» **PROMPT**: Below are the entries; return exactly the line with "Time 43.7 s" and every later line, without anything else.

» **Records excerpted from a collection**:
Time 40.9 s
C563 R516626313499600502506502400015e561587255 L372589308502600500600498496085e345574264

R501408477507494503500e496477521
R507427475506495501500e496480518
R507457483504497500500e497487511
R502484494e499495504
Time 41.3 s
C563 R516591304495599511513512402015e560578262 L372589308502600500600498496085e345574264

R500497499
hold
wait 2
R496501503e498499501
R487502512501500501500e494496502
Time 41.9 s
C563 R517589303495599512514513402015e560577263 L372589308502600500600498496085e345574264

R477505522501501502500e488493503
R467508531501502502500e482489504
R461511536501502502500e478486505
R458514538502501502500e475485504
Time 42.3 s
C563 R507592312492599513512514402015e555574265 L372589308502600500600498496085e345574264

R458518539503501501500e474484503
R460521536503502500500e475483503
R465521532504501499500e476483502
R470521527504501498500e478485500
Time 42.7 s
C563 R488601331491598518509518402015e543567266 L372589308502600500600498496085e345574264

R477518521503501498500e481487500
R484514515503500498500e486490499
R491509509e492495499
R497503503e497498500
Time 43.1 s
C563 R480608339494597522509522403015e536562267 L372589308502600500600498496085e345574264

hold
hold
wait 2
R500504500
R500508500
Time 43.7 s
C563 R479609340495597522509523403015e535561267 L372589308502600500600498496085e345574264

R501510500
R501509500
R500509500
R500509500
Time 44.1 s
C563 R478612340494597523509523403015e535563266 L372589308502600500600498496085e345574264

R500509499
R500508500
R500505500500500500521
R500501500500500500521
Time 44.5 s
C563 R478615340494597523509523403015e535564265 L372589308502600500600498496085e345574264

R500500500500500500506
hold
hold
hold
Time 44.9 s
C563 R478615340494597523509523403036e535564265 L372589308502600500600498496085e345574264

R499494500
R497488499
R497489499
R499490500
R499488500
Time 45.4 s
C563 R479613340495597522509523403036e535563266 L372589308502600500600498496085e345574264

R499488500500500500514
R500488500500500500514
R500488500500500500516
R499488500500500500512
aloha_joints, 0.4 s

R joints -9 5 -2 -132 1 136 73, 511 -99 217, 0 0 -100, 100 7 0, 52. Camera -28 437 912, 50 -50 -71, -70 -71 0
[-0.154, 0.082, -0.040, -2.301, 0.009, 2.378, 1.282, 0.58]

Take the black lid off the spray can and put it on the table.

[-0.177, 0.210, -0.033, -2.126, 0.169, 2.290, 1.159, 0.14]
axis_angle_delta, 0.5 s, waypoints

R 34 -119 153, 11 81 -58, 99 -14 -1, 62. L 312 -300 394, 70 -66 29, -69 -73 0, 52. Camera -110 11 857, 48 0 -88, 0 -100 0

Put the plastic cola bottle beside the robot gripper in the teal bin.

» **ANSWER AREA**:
Time 43.7 s
C563 R479609340495597522509523403015e535561267 L372589308502600500600498496085e345574264

R501510500
R501509500
R500509500
R500509500
Time 44.1 s
C563 R478612340494597523509523403015e535563266 L372589308502600500600498496085e345574264

R500509499
R500508500
R500505500500500500521
R500501500500500500521
Time 44.5 s
C563 R478615340494597523509523403015e535564265 L372589308502600500600498496085e345574264

R500500500500500500506
hold
hold
hold
Time 44.9 s
C563 R478615340494597523509523403036e535564265 L372589308502600500600498496085e345574264

R499494500
R497488499
R497489499
R499490500
R499488500
Time 45.4 s
C563 R479613340495597522509523403036e535563266 L372589308502600500600498496085e345574264

R499488500500500500514
R500488500500500500514
R500488500500500500516
R499488500500500500512
aloha_joints, 0.4 s

R joints -9 5 -2 -132 1 136 73, 511 -99 217, 0 0 -100, 100 7 0, 52. Camera -28 437 912, 50 -50 -71, -70 -71 0
[-0.154, 0.082, -0.040, -2.301, 0.009, 2.378, 1.282, 0.58]

Take the black lid off the spray can and put it on the table.

[-0.177, 0.210, -0.033, -2.126, 0.169, 2.290, 1.159, 0.14]
axis_angle_delta, 0.5 s, waypoints

R 34 -119 153, 11 81 -58, 99 -14 -1, 62. L 312 -300 394, 70 -66 29, -69 -73 0, 52. Camera -110 11 857, 48 0 -88, 0 -100 0

Put the plastic cola bottle beside the robot gripper in the teal bin.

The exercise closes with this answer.